James and I were preparing for the birthday shindig earlier this month, making sure we had plenty of trashcan punch to keep our friends a bit saucy and enough tasty treats for everyone. I reminded him that some of the attendees, including my sister, brother-in-law, and other friends, are vegetarians. He said “Oh yeah. Let’s chop up some vegetables for them.”
The vegetarians in the audience are surely familiar with this type of “accommodation.” Your life choices are represented at random events with a pile of grapes or a little bowl of black olives. Or you get handed a bowl of an uninspired, 2-ingredient salad that took thirty seconds to throw together, while everyone tears into large hunks of barbecued meat that mercilessly still look like the original animal.

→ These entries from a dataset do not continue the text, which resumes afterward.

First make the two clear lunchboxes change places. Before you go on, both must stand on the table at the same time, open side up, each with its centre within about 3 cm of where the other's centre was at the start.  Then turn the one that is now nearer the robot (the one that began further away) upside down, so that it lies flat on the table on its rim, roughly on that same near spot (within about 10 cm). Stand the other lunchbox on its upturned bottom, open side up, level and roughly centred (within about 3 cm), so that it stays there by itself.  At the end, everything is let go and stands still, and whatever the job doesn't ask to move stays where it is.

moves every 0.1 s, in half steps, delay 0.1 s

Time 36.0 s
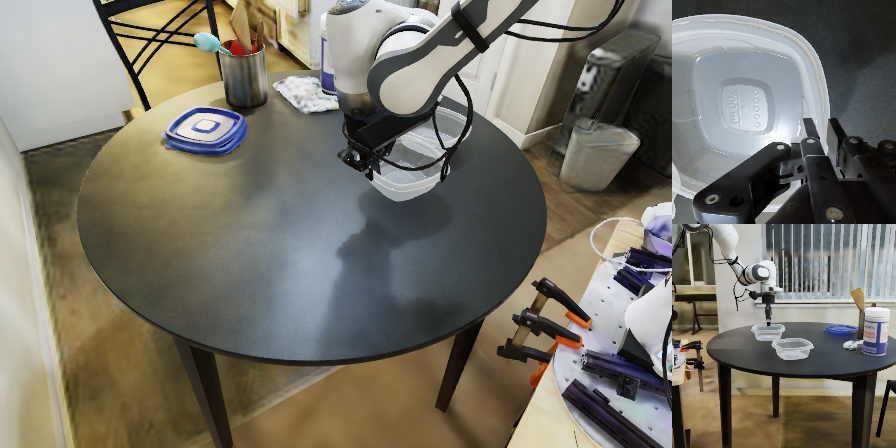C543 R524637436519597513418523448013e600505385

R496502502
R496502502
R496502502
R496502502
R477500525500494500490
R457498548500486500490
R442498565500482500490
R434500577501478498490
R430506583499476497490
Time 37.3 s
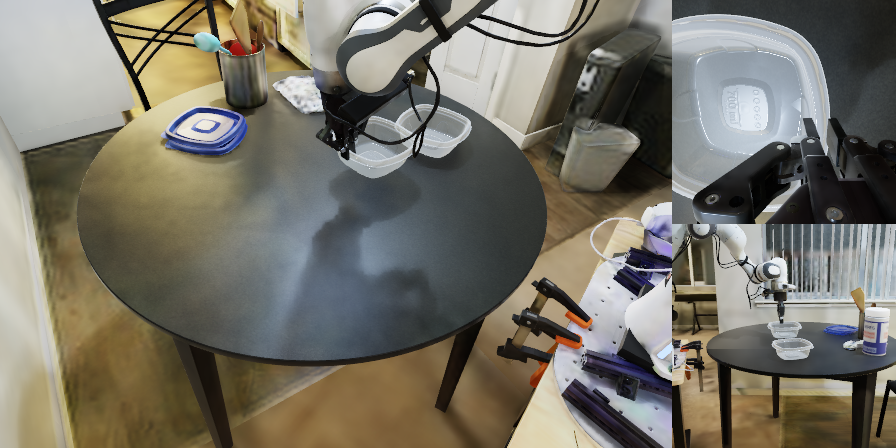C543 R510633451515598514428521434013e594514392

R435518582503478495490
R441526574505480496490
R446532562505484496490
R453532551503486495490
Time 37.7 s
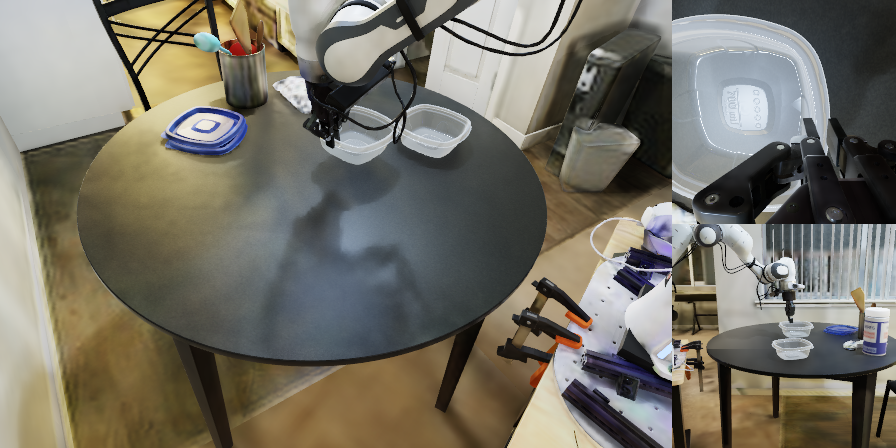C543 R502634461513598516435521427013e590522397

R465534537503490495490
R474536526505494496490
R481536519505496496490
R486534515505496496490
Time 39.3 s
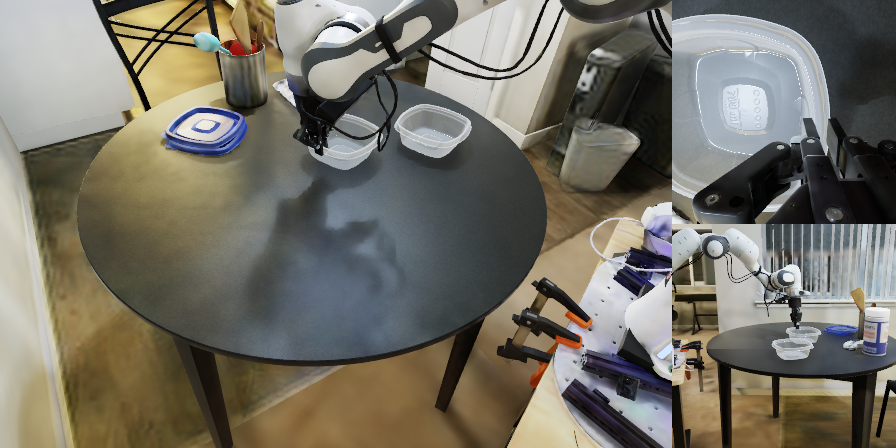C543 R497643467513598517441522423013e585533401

I told James “No way, man. We have to make something good. We’re not going to leave a little pile of celery out for them to nibble on, like they’re a litter of bunnies that we found under the back porch. “
So we made a delicious dip from soy chorizo, salsa, and vegetarian refried beans, along with a spicy cheese dip and a mountain of cheese pizza rolls. Nailed it.
I’m always fascinated by the motivations of the inspired vegetarian. The reasons seem to be varied from person to person, usually some mix of compassion for the animals who take a boltgun in the forehead to give us that Big Mac, or religious beliefs, or for the health benefits, or simply because they don’t like chewing on something that closely resembles their own thigh.
Now don’t get me wrong. I’m a vegetarian accommodater, but I’m also a meat eater. I support anyone’s choice on what they want to stick in their mouth, but I also have a love affair with beef jerky, smoked meats, and big fat juicy steaks. If I were hungry enough, I’d hit a beaver in the forehead with an arrow just to see what he tastes like on the grill, wrapped in bacon, brushed with a little-based soy marinade and maybe some caramelized onions.
The compassion-based vegetarians make the most sense to me. I can see their point – that they don’t want to support this industry of raising critters in tiny pens, in horrible conditions, pumping them full of hormones, just to slaughter them in some tremendously terrible way. I think if more of us were required to visit these farms and slaughterhouses, that we’d see bean burrito, quinoa, and tofu product sales go through the roof.
I notice that we mostly eat the ugly animals. The otter, with his little human hands and adorable whiskery face, is permanently exempt from the dinner plate based on cuteness alone. But what if they happen to taste amazing? You might be super conflicted if Otter Fajitas were the best thing ever. Or Koala Bear Dumplings.
The one exception to this is the deer. That seems to be the one super-adorable critter that we’ll go ahead and eat. After watching Bambi as a kid, I was super Pro-Baby Deer and did not root for the Hunter. But then when I had my first taste of venison stew, I guess my priorities shifted over to deliciousness over compassion. I may revisit Bambi again and see if it pulls me back to the Pro-Baby Deer side of things.
I’m conflicted. And all this talk about food is making me hungry.